イタリアのフェラーリは10月9日、2030年時点のラインアップに占める電気自動車(EV)の比率を20%に引き下げると発表した。22年に公表した従来計画では40%だった。EV市場の成長鈍化を踏まえ、エンジン搭載車を軸に新商品を投入する方針に変更する。需要の見込めるモデルのラインアップ強化やカスタマイズサービスの拡充などで、30年にEBITDA(税引き前・利払い前・償却前利益)を25年の27億2000万ユーロ(約4800億円)から36億ユーロに引き上げる目標だ。
投資家向けのイベントで30年に向けた中長期の経営戦略を発表した。商品面では26年からの4年間で年間平均4台の新型車を投入。同日スペックを発表した同社初のEV「エレットリカ」などEVの投入も進めるものの、ハイブリッド車(HV)やガソリン車への投資も継続する。
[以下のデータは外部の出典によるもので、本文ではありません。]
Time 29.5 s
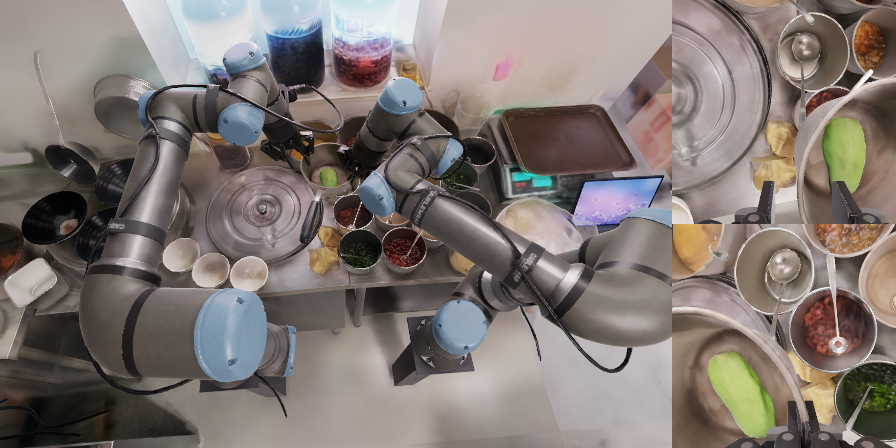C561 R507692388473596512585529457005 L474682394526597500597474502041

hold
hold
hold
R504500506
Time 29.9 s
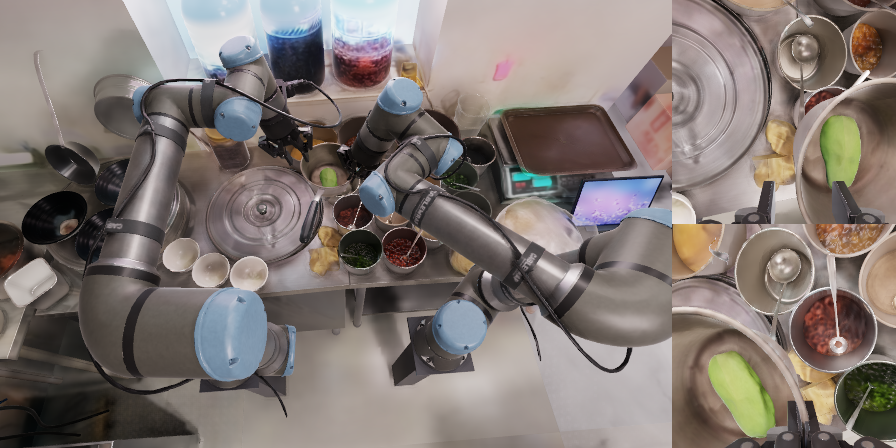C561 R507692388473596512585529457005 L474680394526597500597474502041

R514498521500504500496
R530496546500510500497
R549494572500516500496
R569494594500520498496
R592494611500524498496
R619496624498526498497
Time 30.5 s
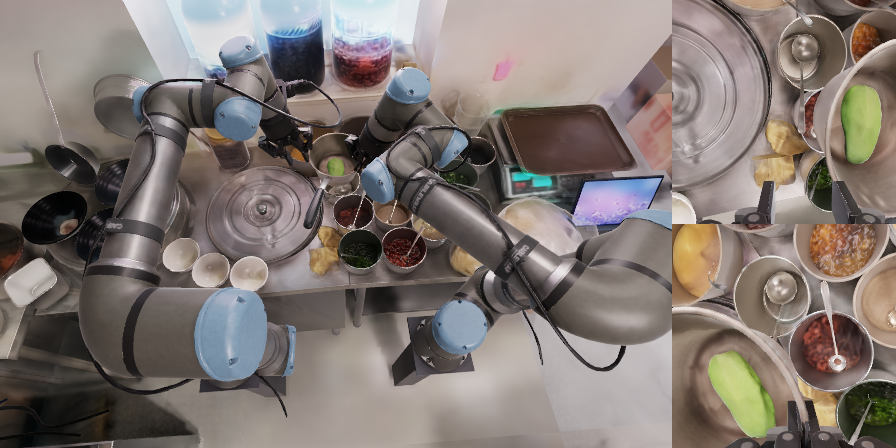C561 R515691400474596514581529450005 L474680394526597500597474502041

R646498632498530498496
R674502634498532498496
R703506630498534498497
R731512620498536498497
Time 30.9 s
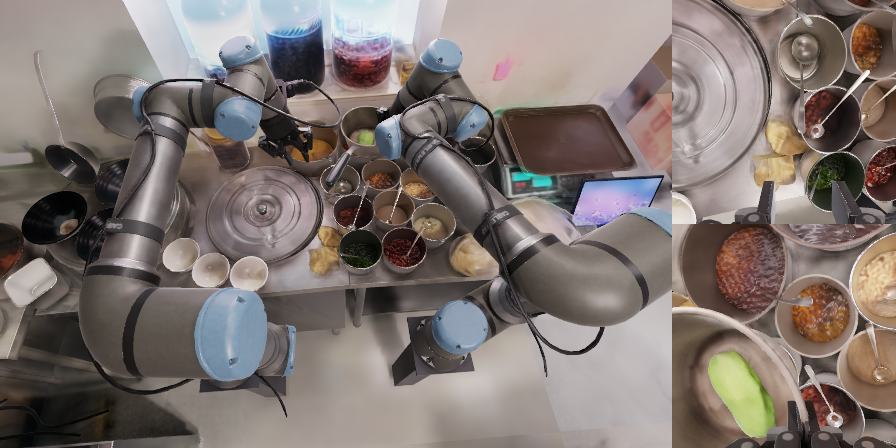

発表ではV型の6気筒、8気筒、12気筒のエンジン開発を継続するほか、代替燃料との適合開発を進める方針も示した。
また、27年に内外装などを顧客の要望に応じてカスタマイズするための拠点「テーラーメイド・センター」を東京とロサンゼルスに開設する方針も示した。「パーソナライゼーション」と呼ぶ独自のカスタマイズサービスを提供し、売上高や収益の拡大につなげる。